According to authors Philippe Margotin and Jean-Michel Guesdon, except where noted:

- Mick Jagger – double tracked lead vocal, hand claps, tambourine, maracas (Note: In a July 1964 issue of Rolling Stones Monthly, the Stones' manager and producer Andrew Loog Oldham stated that American producer Phil Spector played maracas on the track. Wyman later disputed this account, suggesting Oldham created the story to increase the song's publicity. While Spector was present at some of the band's sessions, including on 28 January and 4 February 1964, they recorded "Not Fade Away" on 10 January 1964. Both Margotin & Guesdon and authors Andy Babiuk & Greg Prevost write Jagger contributed maracas.)
- Keith Richards – twelve-string acoustic guitar, lead guitar
- Brian Jones – harmonica
- Bill Wyman – bass
- Charlie Watts – drums

=== Charts ===

| Chart (1964) | Peak position |
|---|---|
| Australia (Kent Music Report) | 33 |
| Canada (CHUM Chart) | 22 |
| Ireland (IRMA) | 5 |
| Sweden (Kvällstoppen) | 17 |
| UK Singles (Official Charts) | 3 |
| US Billboard Hot 100 | 48 |
| US Cash Box Top 100 | 44 |
| US Record World Top 100 | 58 |

==Other cover versions==
- The song is closely associated with the Grateful Dead as one of their signature tunes—one which the band transformed from Holly's 1950s boy/girl romanticism to one reflecting the 1960s' more spiritual universal love. Their 1971 recording of the song is included on their eponymous second live album. Another version of the song is included on Rare Cuts and Oddities 1966 (2005). The Dead first performed it live on February 19, 1969, at the Carousel Ballroom, San Francisco, California, and subsequently performed it more than 600 more times before the group disbanded in 1995, following the death of lead guitarist Jerry Garcia. The surviving members (except Tom Constanten and Donna Jean Godchaux) reunited and played the song for the last time all together as the last song of the second set (VC before the encores) on the last night of Fare Thee Well: Celebrating 50 Years of the Grateful Dead. The song continued to be played by later iterations of the band, including the Other Ones, the Dead, and most recently Dead & Company.
- Bobby Fuller released a recording in 1962 as a 45 single on Eastwood Records.
- The Everly Brothers recorded the song on their 1972 album Pass the Chicken & Listen.

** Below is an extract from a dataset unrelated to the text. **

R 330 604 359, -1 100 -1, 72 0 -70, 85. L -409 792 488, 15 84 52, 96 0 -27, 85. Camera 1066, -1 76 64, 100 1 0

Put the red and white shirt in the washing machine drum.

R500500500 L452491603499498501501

- Black Oak Arkansas as Black Oak released the song on their 1977 album Race With the Devil.
- Rush recorded a version of "Not Fade Away" as their debut single in 1973, which peaked at number 88 in Canada. The single was released on the band's own Moon Records label, and is considered a rare collector's item. "Not Fade Away" and the B-side "You Can't Fight It" were reissued on the 2025 compilation album Rush 50.
- Stephen Stills released a version on his 1978 album Thoroughfare Gap.

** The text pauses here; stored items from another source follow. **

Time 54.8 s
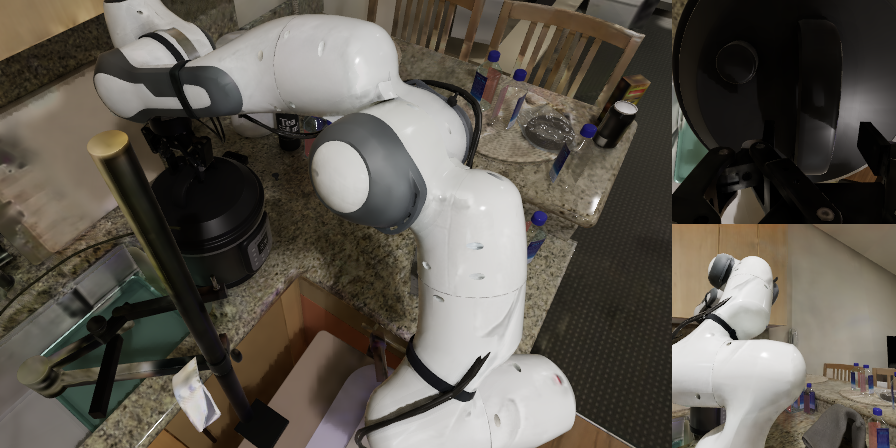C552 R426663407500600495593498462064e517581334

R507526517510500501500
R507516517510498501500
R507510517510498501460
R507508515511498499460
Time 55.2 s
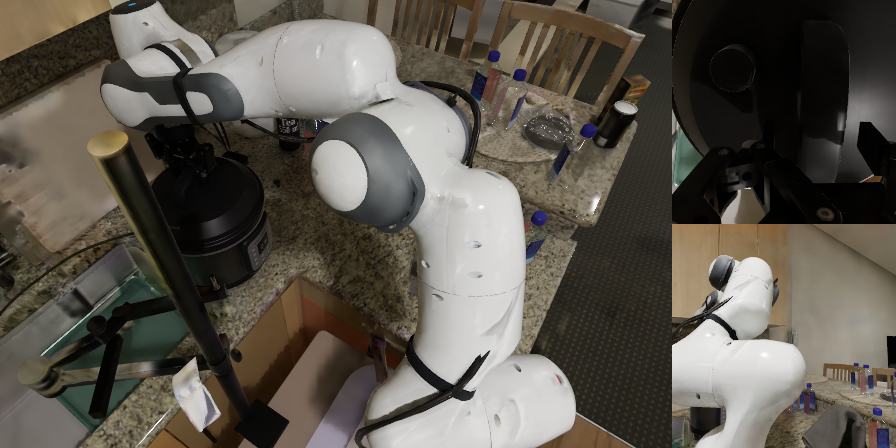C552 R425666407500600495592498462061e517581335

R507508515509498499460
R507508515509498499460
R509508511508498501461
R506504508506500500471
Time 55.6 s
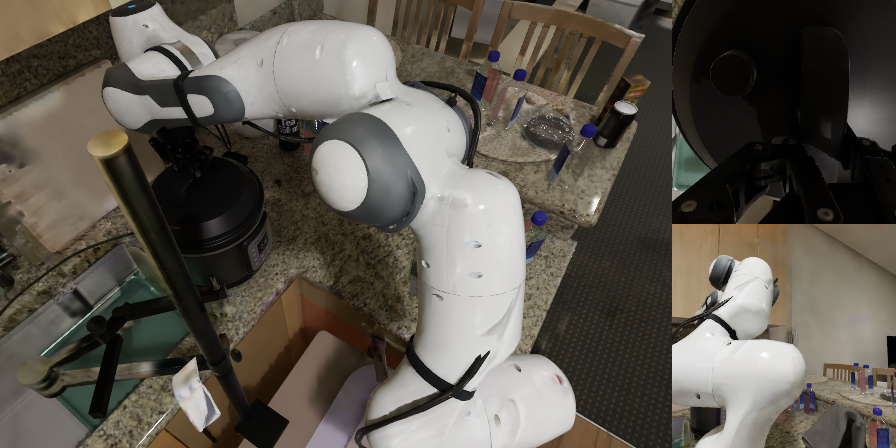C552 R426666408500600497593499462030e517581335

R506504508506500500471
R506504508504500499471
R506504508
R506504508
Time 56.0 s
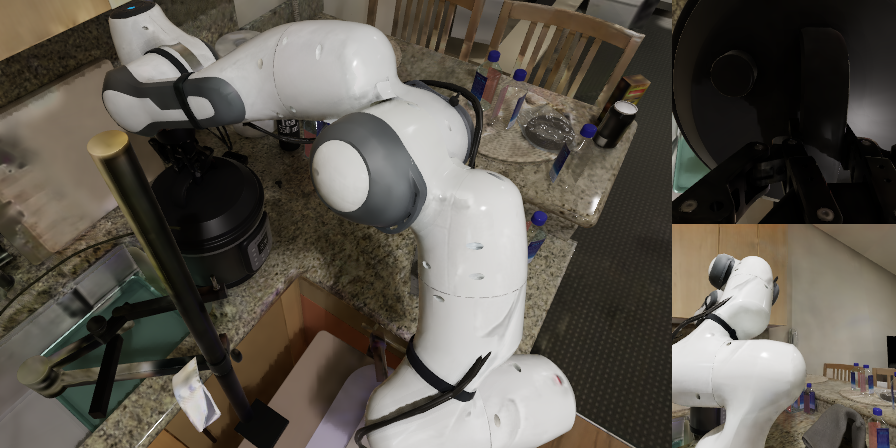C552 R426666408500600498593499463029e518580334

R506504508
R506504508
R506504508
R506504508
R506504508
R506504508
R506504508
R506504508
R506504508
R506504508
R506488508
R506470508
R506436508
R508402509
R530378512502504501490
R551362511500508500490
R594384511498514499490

- Tanya Tucker included a funky, rock-and-roll version of "Not Fade Away" on her album, TNT (1978). Tucker's cover of this song peaked at number 70 on the US Billboard pop singles chart in 1979.
- Florence and the Machine recorded a version of the song in 2010.

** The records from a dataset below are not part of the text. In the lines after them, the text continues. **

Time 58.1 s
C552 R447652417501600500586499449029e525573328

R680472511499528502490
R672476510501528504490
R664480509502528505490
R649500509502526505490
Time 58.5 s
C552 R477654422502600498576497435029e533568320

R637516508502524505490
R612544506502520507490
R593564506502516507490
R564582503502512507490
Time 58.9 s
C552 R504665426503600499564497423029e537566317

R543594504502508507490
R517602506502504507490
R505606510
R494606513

- Former Beatles drummer Pete Best released a version on the 1999 album Casbah Coffee Club.
- Stevie Nicks contributed a cover of "Not Fade Away" for the tribute album Listen to Me: Buddy Holly released in September 2011.
- John Scofield covered the song on his eponymous 2022 solo album.
- The Byrds also performed this cover during their act on the show Shindig! in 1965.